Zepeda-Mendoza, Marie Lisandra; Bohmann, Kristine; Carmona Baez, Aldo; Gilbert, M Thomas P
2016-05-03
DNA metabarcoding is an approach for identifying multiple taxa in an environmental sample using specific genetic loci and taxa-specific primers. When combined with high-throughput sequencing it enables the taxonomic characterization of large numbers of samples in a relatively time- and cost-efficient manner. One recent laboratory development is the addition of 5'-nucleotide tags to both primers producing double-tagged amplicons and the use of multiple PCR replicates to filter erroneous sequences. However, there is currently no available toolkit for the straightforward analysis of datasets produced in this way. We present DAMe, a toolkit for the processing of datasets generated by double-tagged amplicons from multiple PCR replicates derived from an unlimited number of samples. Specifically, DAMe can be used to (i) sort amplicons by tag combination, (ii) evaluate PCR replicates dissimilarity, and (iii) filter sequences derived from sequencing/PCR errors, chimeras, and contamination. This is attained by calculating the following parameters: (i) sequence content similarity between the PCR replicates from each sample, (ii) reproducibility of each unique sequence across the PCR replicates, and (iii) copy number of the unique sequences in each PCR replicate. We showcase the insights that can be obtained using DAMe prior to taxonomic assignment, by applying it to two real datasets that vary in their complexity regarding number of samples, sequencing libraries, PCR replicates, and used tag combinations. Finally, we use a third mock dataset to demonstrate the impact and importance of filtering the sequences with DAMe. DAMe allows the user-friendly manipulation of amplicons derived from multiple samples with PCR replicates built in a single or multiple sequencing libraries.

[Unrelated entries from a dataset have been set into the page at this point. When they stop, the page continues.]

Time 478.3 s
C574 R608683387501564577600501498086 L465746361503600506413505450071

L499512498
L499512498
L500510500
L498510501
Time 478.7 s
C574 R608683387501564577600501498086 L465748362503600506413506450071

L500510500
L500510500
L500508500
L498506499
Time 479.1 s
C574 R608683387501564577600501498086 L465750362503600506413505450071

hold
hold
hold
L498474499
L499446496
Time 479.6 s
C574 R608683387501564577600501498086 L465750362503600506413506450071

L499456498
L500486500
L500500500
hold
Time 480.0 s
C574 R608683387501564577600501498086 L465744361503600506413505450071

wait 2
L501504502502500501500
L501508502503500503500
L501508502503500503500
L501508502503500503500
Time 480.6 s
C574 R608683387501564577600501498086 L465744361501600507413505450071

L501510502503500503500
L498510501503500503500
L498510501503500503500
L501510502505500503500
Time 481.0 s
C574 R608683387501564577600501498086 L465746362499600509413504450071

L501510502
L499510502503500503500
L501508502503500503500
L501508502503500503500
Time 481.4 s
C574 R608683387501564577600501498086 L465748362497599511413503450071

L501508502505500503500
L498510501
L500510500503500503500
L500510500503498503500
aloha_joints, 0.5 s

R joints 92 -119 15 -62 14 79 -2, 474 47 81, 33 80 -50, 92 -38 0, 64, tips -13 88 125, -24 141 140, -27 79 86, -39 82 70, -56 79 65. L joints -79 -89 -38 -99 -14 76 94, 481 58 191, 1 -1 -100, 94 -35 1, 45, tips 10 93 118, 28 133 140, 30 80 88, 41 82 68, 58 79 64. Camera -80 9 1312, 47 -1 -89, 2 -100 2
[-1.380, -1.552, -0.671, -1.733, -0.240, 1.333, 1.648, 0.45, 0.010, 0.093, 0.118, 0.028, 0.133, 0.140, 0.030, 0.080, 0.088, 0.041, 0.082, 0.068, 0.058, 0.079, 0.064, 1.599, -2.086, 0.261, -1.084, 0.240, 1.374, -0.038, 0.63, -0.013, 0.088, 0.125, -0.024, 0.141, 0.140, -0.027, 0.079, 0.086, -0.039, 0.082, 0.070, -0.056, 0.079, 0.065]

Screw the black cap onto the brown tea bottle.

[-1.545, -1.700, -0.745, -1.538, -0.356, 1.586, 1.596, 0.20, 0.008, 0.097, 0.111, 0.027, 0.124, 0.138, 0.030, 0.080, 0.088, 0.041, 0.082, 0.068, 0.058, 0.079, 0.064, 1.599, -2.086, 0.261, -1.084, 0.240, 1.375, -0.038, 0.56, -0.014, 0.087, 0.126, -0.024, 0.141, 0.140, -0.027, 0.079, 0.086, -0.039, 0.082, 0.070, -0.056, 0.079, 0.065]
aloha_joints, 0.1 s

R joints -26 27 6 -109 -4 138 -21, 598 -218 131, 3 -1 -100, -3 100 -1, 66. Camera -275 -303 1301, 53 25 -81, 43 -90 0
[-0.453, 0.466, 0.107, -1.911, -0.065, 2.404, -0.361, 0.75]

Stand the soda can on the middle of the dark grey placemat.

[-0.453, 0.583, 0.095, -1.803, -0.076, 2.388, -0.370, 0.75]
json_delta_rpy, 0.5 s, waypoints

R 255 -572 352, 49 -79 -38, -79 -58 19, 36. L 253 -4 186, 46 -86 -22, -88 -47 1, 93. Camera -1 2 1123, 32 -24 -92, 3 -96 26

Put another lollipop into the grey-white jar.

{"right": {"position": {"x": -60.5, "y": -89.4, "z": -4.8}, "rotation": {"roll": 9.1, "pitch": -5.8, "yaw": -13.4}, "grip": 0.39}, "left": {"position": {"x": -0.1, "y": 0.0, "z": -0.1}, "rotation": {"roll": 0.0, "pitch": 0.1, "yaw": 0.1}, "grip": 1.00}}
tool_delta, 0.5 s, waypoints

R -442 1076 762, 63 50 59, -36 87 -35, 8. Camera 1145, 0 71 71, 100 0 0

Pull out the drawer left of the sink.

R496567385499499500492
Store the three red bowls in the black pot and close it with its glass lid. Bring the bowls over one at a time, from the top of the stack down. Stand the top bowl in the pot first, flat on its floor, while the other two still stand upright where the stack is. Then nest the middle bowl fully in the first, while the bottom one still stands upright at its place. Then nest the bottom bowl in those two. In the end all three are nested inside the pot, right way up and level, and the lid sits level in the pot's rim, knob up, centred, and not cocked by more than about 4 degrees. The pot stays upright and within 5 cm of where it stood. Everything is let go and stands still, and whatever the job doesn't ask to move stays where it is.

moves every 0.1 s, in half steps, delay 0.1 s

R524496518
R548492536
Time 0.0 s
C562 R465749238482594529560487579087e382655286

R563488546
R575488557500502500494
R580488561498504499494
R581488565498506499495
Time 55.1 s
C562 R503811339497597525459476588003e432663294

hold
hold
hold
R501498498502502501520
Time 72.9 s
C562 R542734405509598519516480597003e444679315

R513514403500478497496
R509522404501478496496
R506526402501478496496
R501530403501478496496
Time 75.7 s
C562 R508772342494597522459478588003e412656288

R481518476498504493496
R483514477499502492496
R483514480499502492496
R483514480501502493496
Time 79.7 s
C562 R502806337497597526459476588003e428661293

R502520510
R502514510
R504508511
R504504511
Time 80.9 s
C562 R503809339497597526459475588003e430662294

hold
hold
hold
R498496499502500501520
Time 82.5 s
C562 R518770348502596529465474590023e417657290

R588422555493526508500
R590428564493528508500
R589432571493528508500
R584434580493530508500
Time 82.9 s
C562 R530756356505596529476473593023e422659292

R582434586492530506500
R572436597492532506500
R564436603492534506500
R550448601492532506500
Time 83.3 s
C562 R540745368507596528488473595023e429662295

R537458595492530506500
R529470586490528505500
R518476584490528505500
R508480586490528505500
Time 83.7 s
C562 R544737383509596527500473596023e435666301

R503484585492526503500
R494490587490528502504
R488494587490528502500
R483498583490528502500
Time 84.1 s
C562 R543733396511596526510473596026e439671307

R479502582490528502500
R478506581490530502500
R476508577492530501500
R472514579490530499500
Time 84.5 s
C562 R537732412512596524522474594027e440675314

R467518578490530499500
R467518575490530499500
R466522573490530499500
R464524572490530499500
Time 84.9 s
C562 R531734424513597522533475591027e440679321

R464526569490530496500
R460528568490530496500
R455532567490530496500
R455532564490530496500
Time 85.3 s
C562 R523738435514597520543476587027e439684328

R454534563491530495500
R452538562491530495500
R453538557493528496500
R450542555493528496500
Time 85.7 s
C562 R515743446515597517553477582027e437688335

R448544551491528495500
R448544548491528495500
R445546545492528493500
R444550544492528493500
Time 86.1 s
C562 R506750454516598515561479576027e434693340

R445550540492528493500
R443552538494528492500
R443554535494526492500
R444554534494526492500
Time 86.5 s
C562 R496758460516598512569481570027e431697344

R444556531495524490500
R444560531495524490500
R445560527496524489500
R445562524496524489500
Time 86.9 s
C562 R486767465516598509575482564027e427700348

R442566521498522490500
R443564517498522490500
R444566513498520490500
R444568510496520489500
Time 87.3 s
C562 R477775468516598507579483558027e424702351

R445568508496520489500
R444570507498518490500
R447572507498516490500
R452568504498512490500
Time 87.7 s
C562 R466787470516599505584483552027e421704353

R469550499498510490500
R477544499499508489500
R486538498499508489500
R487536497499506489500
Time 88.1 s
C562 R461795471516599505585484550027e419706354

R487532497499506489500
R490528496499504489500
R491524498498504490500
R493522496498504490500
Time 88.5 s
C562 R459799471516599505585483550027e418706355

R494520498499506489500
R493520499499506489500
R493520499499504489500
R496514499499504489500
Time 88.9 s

It allows the user to: (i) collapse amplicons into unique sequences and sort them by tag combination while retaining the sample identifier and copy number information, (ii) identify sequences carrying unused tag combinations, (iii) evaluate the comparability of PCR replicates of the same sample, and (iv) filter tagged amplicons from a number of PCR replicates using parameters of minimum length, copy number, and reproducibility across the PCR replicates. This enables an efficient analysis of complex datasets, and ultimately increases the ease of handling datasets from large-scale studies.